Universitat Pompeu Fabra

Social & Behavioural Sciences

Marco Baroni received a PhD in Linguistics from the University of California, Los Angeles, in the year 2000. After several experiences in research and industry, he joined the Center for Mind/Brain Sciences of the University of Trento, where he became associate professor in 2013. In 2016, Marco joined the Facebook Artificial Intelligence Research team. In 2019, he became ICREA research professor, affiliated with the Linguistics Department of Pompeu Fabra University in Barcelona. Marco's work in the areas of multimodal and compositional distributed semantics has received widespread recognition, including a Google Research Award, an ERC Starting Grant and and the ICAI-JAIR best paper prize. Marco's current research focuses on a better understanding of artificial neural networks, focusing in particular on what they can teach us about human language acquisition and processing.

Research interests

Marco is interested in human language and how it is acquired. To gain insights into these questions, he develops and studies computational systems, in particular deep neural networks, that acquire aspects of language from realistic input data. By analyzing the inner dynamics and external behaviour of these systems, we can gain insights into questions such as: how much linguistic knowledge is already implicitly present in input distributions, what are the minimal priors necessary for learning, what is the space of solutions to the communication challenges that led to the evolution of language, and so on. The ultimate goal of Marco’s research is to bring about a more precise characterization of what is unique about the human language faculty.

Selected publications

– Lake B, Linzen T & Baroni M 2019, ‘Human few-shot learning of compositional instructions’. Proceedings of CogSci, 41st Annual Meeting of the Cognitive Science Society. (Accepted as oral presentation).

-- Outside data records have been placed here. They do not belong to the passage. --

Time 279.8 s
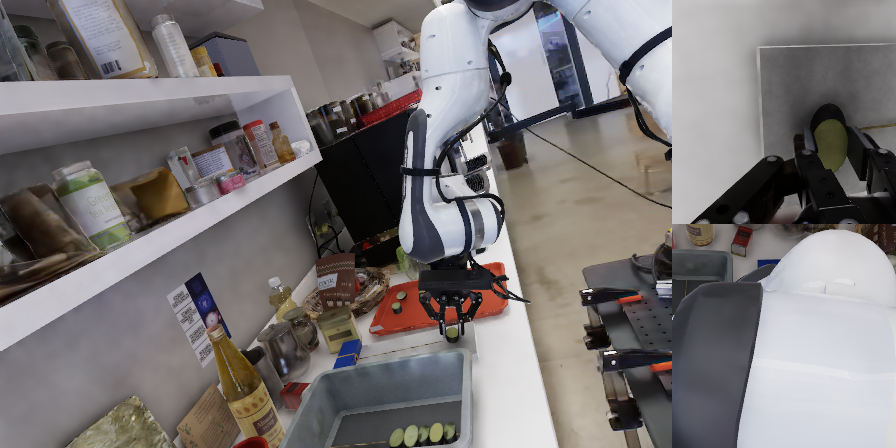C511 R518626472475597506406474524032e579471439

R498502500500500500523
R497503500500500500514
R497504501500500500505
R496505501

– Chaabouni R, Kharitonov R, Lazaric A, Dupoux E & Baroni M 2019, ‘Word-order biases in deep-agent emergent communication’, Proceedings of ACL, , 5166 – 5175. (57th Annual Meeting of the Association for Computational Linguistics).

– Bouchacourt D & Baroni M 2019, ‘Miss Tools and Mr Fruit: Emergent communication in agents learning about object affordances’. Proceedings of ACL 2019 (57th Annual Meeting of the Association for Computational Linguistics), East Stroudsburg PA: ACL.

– Kharitonov E, Chaabouni R, Bouchacourt D & Baroni M 2019 EGG: a toolkit for research on Emergence of lanGuage in Games. Proceedings of  EMNLP 2019 (Conference on Empirical Methods in Natural Language Processing).

– Hahn M & Baroni M 2019. ‘Tabula nearly rasa: Probing the linguistic knowledge of character-level neural language models trained on unsegmented text’, Transactions of the Association for Computational Linguistics, vol. 7, pp 467-484.

– Chaabouni R, Kharitonov E, Dupoux E & Baroni M 2019, ‘Anti-efficient encoding in emergent communication.’ Proceedings of NeurIPS (33d Conference on Neural Information Processing Systems), Vancouver, BC: Neural Information Processing Systems Foundation.

Selected research activities

– 8 invited talks, including:

  • Inaugural lecture at the CCIL master in Barcelona;
  • Plenary talk at the 7th Cambridge Neuroscience Symposium;
  • Plenary talk at the 4th Workshop on Representation Learning for NLP.
  • Co-organized the 2-days Understanding Human and Machine Intelligence Workshop at Facebook New York.

Co-organized a week-long workshop on Compositionality in Humans and Machines at the Leiden Lorentz Center.

Open-sourced the EGG toolkit ( (>100 stars on GitHub as of January 2020).

Member of the ERC Consolidator Grant SH4 Panel (The Human Mind and Its Complexity).